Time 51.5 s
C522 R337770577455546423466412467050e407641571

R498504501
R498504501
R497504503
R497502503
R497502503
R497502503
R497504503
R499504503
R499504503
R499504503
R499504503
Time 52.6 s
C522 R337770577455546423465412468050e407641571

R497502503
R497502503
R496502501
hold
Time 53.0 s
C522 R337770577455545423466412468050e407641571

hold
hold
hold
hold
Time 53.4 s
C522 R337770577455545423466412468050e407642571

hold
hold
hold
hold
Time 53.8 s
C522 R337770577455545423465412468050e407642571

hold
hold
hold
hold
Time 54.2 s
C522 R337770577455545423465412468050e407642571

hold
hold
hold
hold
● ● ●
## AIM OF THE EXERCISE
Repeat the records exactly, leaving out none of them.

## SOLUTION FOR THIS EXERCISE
Time 51.5 s
C522 R337770577455546423466412467050e407641571

R498504501
R498504501
R497504503
R497502503
R497502503
R497502503
R497504503
R499504503
R499504503
R499504503
R499504503
Time 52.6 s
C522 R337770577455546423465412468050e407641571

R497502503
R497502503
R496502501
hold
Time 53.0 s
C522 R337770577455545423466412468050e407641571

hold
hold
hold
hold
Time 53.4 s
C522 R337770577455545423466412468050e407642571

hold
hold
hold
hold
Time 53.8 s
C522 R337770577455545423465412468050e407642571

hold
hold
hold
hold
Time 54.2 s
C522 R337770577455545423465412468050e407642571

hold
hold
hold
hold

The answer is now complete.